At the same time there was a kind of vagueness and ambiguity, and underdescription and underpresentation of method and detail. He didn't even name the IQ test used, no case histories, no information about the sex composition of the samples, or the times they were tested. So I was profoundly suspicious at once, and then started reading other Burt articles.
Finally, Arthur Jensen held (in 1980 at least) some surprisingly naive policy views on the use of intelligence testing:
The common practice of "streaming" schoolchildren into homogeneous IQ groups was convenient for teachers and administrators, Jensen adds, but his review of the relevant research indicated that this practice produced negative or at best ambiguous overall results for the children. Pupils in the fast streams occasionally fared slightly better on achievement tests than comparable children left in ordinary, "mixed" classes, but this gain was more than offset by unfavorable effects on children in the slower streams. Jensen concludes: "There is no compelling evidence that would justify ability grouping in the elementary grades. I believe that schools should aim to keep pupils of as wide a range of abilities as is feasible in regular classes."3 Grouping by ability or expertise is of course necessary in advanced subjects taught in high school and beyond, but here entrance can be determined by performance in prerequisite courses, achievement tests, or other concrete demonstrations of adequate preparation. IQ scores per se are once again beside the point.

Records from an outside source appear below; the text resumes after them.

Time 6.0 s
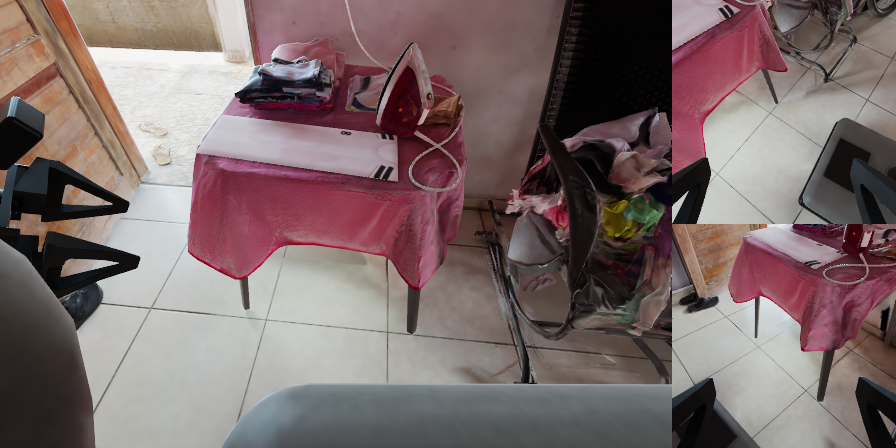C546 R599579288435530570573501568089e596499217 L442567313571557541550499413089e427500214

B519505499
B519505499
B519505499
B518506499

The same basic points hold true for choosing job applicants. Jensen now urges that IQ tests be used cautiously, and only when there is a high demonstrated correlation between IQ and the post-training performance on the job in question. The list of such jobs is smaller than might be expected, because while IQ frequently correlates with quickness to learn, or with performance during a training period, it often bears little relationship at all to how well the job is performed after training. For occupations which require substantial prior academic training, performance in that training itself will be a more valid predictor than IQ.4
Since the book was published in 1985, it doesn't include any of the later people, so that's why there's no Richard Lynn, no Phil Rushton, no S. J. Gould etc. For those interested in a slightly later history, there's Defenders of the Truth: The Sociobiology Debate (2000) by Ullica Segerstråle, which has a broader scope since it covers those interested in 'sociobiology' which is about the same thing as evolutionary psychology and behavioral genetics. As far as I know, no one has written a detailed history book since then. There are a bunch of dumbed down woke histories, but these are generally of little interest (look up the books by Angela Saini, Adam Rutherford, Gavin Evans, and so on).
Emil, thank you for reviewing the history of intelligence studies. Very interesting to see the evolution of thought over the decades.
Really interesting. I learned a lot from this - which was not hard since I knew so little before reading it.